Restoration Guide: Kitchen and Baths Cabinets Overview

Susanne Clemenz

Editor's Note: This is article 3 of 8 in Chapter 6: The Kitchen and Baths Guide of Old House Web Restoration Guide. This guide was developed and edited for old homes from original materials in the U.S. Housing and Urban Development Rehab Guide.


Section 1--Refacing Cabinets

Kitchen cabinets can take a lot of abuse from moisture, repeated use, and abrasion. The finish on your cabinets protects the plywood or fiberboard surface, and damaged finish can lead to greater problems with your cabinets. Abrasion of cabinet surface creates wear. Worn areas absorb moisture, degrading cabinets functions and finish. Solutions include repairing, refacing, or replacing.

There are four main ways to spruce up cabinet exteriors:

  1. Touching up and patching:. Like face makeup, wood fillers hide surface gaps or cracks.
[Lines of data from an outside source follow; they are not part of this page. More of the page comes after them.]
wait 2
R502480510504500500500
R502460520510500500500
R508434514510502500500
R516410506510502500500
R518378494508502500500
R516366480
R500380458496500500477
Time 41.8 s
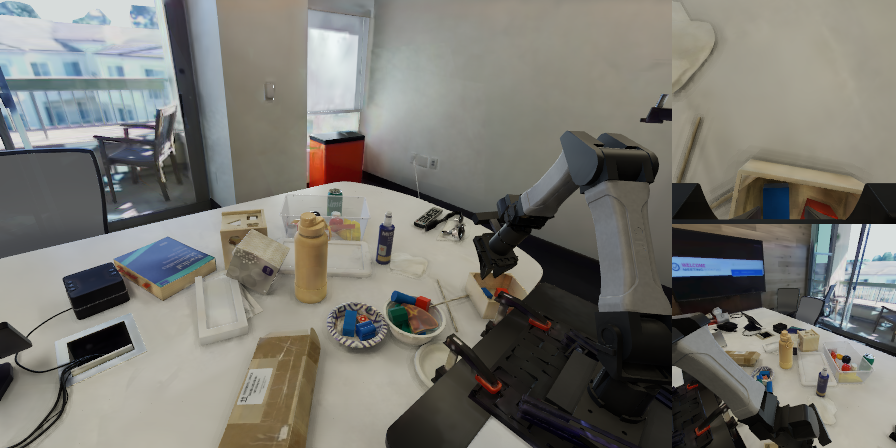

For cabinets that were never sealed, apply several sealer coats to reduce the original finish's outgassing of VOC (volatile organic compounds). PROS: Moisture absorption is stopped or reduced. CONS: Repairs may be somewhat visible in wrapped, veneered, and laminate surfaces. VOC emissions reduction may be incomplete. Sealers and fillers may temporarily emit odors.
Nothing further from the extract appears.